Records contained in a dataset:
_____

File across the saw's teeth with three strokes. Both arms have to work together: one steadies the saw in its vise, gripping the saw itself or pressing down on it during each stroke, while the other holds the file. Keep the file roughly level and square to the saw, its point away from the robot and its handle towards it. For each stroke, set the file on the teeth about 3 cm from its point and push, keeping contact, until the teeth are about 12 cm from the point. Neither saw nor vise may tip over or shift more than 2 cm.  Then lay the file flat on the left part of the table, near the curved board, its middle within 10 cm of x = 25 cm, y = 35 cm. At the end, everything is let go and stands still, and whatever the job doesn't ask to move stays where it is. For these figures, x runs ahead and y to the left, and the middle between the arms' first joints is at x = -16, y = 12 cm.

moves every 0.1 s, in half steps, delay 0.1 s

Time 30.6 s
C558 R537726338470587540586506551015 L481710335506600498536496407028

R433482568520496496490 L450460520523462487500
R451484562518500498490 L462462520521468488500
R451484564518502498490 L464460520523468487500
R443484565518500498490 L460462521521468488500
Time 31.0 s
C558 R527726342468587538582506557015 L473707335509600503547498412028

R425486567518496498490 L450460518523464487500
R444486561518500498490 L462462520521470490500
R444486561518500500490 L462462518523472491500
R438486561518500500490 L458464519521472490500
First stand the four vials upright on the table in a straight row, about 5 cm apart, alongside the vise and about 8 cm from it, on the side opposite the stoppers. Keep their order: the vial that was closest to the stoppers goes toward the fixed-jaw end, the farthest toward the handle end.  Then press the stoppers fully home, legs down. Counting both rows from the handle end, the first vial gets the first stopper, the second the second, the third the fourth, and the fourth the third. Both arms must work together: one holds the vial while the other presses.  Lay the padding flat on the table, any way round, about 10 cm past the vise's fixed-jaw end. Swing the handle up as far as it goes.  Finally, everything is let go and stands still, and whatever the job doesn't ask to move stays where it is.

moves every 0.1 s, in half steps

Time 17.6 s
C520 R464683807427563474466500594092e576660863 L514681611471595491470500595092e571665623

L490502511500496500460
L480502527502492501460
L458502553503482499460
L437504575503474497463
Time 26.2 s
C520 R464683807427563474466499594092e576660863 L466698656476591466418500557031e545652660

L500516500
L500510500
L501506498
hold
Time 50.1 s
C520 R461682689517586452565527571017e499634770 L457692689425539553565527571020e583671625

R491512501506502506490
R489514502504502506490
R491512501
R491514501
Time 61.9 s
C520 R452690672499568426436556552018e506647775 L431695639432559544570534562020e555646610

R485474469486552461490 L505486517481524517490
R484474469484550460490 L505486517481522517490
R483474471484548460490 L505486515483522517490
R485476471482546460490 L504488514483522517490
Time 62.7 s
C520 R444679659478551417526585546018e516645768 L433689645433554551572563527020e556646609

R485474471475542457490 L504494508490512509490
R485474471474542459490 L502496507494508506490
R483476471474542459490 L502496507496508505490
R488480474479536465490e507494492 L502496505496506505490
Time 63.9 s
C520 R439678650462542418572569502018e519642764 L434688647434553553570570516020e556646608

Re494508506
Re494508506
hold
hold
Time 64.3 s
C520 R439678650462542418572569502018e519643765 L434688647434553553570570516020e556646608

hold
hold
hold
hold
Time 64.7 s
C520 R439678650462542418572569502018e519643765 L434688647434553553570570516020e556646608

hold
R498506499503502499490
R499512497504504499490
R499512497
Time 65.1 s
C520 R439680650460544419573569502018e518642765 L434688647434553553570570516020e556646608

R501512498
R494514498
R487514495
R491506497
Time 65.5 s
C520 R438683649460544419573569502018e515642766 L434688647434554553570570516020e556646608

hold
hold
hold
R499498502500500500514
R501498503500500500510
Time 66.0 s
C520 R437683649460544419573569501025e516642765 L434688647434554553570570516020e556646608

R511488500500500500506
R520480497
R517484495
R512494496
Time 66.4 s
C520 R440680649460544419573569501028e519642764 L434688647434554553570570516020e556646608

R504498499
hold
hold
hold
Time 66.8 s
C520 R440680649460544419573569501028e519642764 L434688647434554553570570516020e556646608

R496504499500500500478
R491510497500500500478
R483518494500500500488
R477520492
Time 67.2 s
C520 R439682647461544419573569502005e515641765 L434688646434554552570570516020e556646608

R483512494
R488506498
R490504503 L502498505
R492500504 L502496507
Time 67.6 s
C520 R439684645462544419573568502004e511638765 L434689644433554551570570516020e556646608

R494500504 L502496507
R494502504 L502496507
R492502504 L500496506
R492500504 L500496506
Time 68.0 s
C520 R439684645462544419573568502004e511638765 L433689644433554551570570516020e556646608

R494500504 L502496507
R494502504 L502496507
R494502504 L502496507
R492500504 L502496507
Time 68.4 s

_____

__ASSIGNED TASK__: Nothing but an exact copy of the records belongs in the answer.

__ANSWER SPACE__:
File across the saw's teeth with three strokes. Both arms have to work together: one steadies the saw in its vise, gripping the saw itself or pressing down on it during each stroke, while the other holds the file. Keep the file roughly level and square to the saw, its point away from the robot and its handle towards it. For each stroke, set the file on the teeth about 3 cm from its point and push, keeping contact, until the teeth are about 12 cm from the point. Neither saw nor vise may tip over or shift more than 2 cm.  Then lay the file flat on the left part of the table, near the curved board, its middle within 10 cm of x = 25 cm, y = 35 cm. At the end, everything is let go and stands still, and whatever the job doesn't ask to move stays where it is. For these figures, x runs ahead and y to the left, and the middle between the arms' first joints is at x = -16, y = 12 cm.

moves every 0.1 s, in half steps, delay 0.1 s

Time 30.6 s
C558 R537726338470587540586506551015 L481710335506600498536496407028

R433482568520496496490 L450460520523462487500
R451484562518500498490 L462462520521468488500
R451484564518502498490 L464460520523468487500
R443484565518500498490 L460462521521468488500
Time 31.0 s
C558 R527726342468587538582506557015 L473707335509600503547498412028

R425486567518496498490 L450460518523464487500
R444486561518500498490 L462462520521470490500
R444486561518500500490 L462462518523472491500
R438486561518500500490 L458464519521472490500
First stand the four vials upright on the table in a straight row, about 5 cm apart, alongside the vise and about 8 cm from it, on the side opposite the stoppers. Keep their order: the vial that was closest to the stoppers goes toward the fixed-jaw end, the farthest toward the handle end.  Then press the stoppers fully home, legs down. Counting both rows from the handle end, the first vial gets the first stopper, the second the second, the third the fourth, and the fourth the third. Both arms must work together: one holds the vial while the other presses.  Lay the padding flat on the table, any way round, about 10 cm past the vise's fixed-jaw end. Swing the handle up as far as it goes.  Finally, everything is let go and stands still, and whatever the job doesn't ask to move stays where it is.

moves every 0.1 s, in half steps

Time 17.6 s
C520 R464683807427563474466500594092e576660863 L514681611471595491470500595092e571665623

L490502511500496500460
L480502527502492501460
L458502553503482499460
L437504575503474497463
Time 26.2 s
C520 R464683807427563474466499594092e576660863 L466698656476591466418500557031e545652660

L500516500
L500510500
L501506498
hold
Time 50.1 s
C520 R461682689517586452565527571017e499634770 L457692689425539553565527571020e583671625

R491512501506502506490
R489514502504502506490
R491512501
R491514501
Time 61.9 s
C520 R452690672499568426436556552018e506647775 L431695639432559544570534562020e555646610

R485474469486552461490 L505486517481524517490
R484474469484550460490 L505486517481522517490
R483474471484548460490 L505486515483522517490
R485476471482546460490 L504488514483522517490
Time 62.7 s
C520 R444679659478551417526585546018e516645768 L433689645433554551572563527020e556646609

R485474471475542457490 L504494508490512509490
R485474471474542459490 L502496507494508506490
R483476471474542459490 L502496507496508505490
R488480474479536465490e507494492 L502496505496506505490
Time 63.9 s
C520 R439678650462542418572569502018e519642764 L434688647434553553570570516020e556646608

Re494508506
Re494508506
hold
hold
Time 64.3 s
C520 R439678650462542418572569502018e519643765 L434688647434553553570570516020e556646608

hold
hold
hold
hold
Time 64.7 s
C520 R439678650462542418572569502018e519643765 L434688647434553553570570516020e556646608

hold
R498506499503502499490
R499512497504504499490
R499512497
Time 65.1 s
C520 R439680650460544419573569502018e518642765 L434688647434553553570570516020e556646608

R501512498
R494514498
R487514495
R491506497
Time 65.5 s
C520 R438683649460544419573569502018e515642766 L434688647434554553570570516020e556646608

hold
hold
hold
R499498502500500500514
R501498503500500500510
Time 66.0 s
C520 R437683649460544419573569501025e516642765 L434688647434554553570570516020e556646608

R511488500500500500506
R520480497
R517484495
R512494496
Time 66.4 s
C520 R440680649460544419573569501028e519642764 L434688647434554553570570516020e556646608

R504498499
hold
hold
hold
Time 66.8 s
C520 R440680649460544419573569501028e519642764 L434688647434554553570570516020e556646608

R496504499500500500478
R491510497500500500478
R483518494500500500488
R477520492
Time 67.2 s
C520 R439682647461544419573569502005e515641765 L434688646434554552570570516020e556646608

R483512494
R488506498
R490504503 L502498505
R492500504 L502496507
Time 67.6 s
C520 R439684645462544419573568502004e511638765 L434689644433554551570570516020e556646608

R494500504 L502496507
R494502504 L502496507
R492502504 L500496506
R492500504 L500496506
Time 68.0 s
C520 R439684645462544419573568502004e511638765 L433689644433554551570570516020e556646608

R494500504 L502496507
R494502504 L502496507
R494502504 L502496507
R492500504 L502496507
Time 68.4 s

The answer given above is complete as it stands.